Q. Of course, you have to depend on the studios to tell you when that point is reached.
A. Not in my case. Jake Bloom--He is brilliant!--built a clause into my contract that triggered my contingent compensation once Daily Variety’s weekly box-office chart showed either that the total domestic box-office receipts had exceeded $155 million or that the world gross had exceeded $380 million.
Q. And did they?
A. Yes, by December 2003, the world gross had reached $421 million.
Q. Does this mean you were paid before all the other participants whose “cash break-even” agreement didn’t include a 100-percent royalty on home-video sales?
A. Yes. In fact, since the payments to me were added to the cost of the film, they effectively pushed those other participants even further away from reaching their break-even points. These things happen when you don't have power in Hollywood.

Q. But can't the distributors deduct expenses some of their expenses, such as collection cost, check cashing costs, dues and...
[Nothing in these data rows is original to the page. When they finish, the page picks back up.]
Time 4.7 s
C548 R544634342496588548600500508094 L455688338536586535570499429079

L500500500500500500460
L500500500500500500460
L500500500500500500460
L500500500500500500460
A. Yes, it is an "adjusted" gross. But in my contract there are very strict caps placed on those expenses. Most of these expenses are capped at $250,000. So it amounts to petty cash.
Q. Now that your “break even” has been reached, wont your 20% of every dollar received amount to a small fortune-- especially with the money from world DVD and TV licensing still coming in?
A. There are winners as well as losers in Hollywood.
Q. How about personal tax on this money? Aren’t there some withholding taxes in California?
A. They don’t apply. I am not paid directly by the studio. All the money due me is paid to Oak Productions, Inc, which I own and control. Oak Productions, in return, “lends” my services to the production. So technically I don’t get any money personally from the movie itself.
Q: Does using a corporate front minimize your taxes?
A. You might say it better manages my exposure to taxes. For example, Oak Productions can-- and did-- enter into a complex tax-reimbursement scheme with the production to help me avoid additional tax liabilities that might occur abroad.

Q. In exchange for being so well compensated, did your contract require you to give media interviews?
A. Absolutely. It’s not as though I make all this money for doing nothing! My contract stipulated that I had to make myself available for at least ten days, seven of them abroad, for promotional activities in coordination with the initial theatrical release of the movie. This media work included everything from television and radio appearances to appearances at premieres and Internet chat rooms. But even if it were not part of my contract, I had a pretty good incentive to shamelessly promote Terminator 3: my 20 percent of first-dollar gross.
Q. Thank you, Governor Schwarzenegger, for being so candid about money with our audience. They have been in the dark too long.
A. It’s all right there in my contract. You should thank Jake Bloom for making it so clear. Now if you’ll excuse me, I have a state to govern.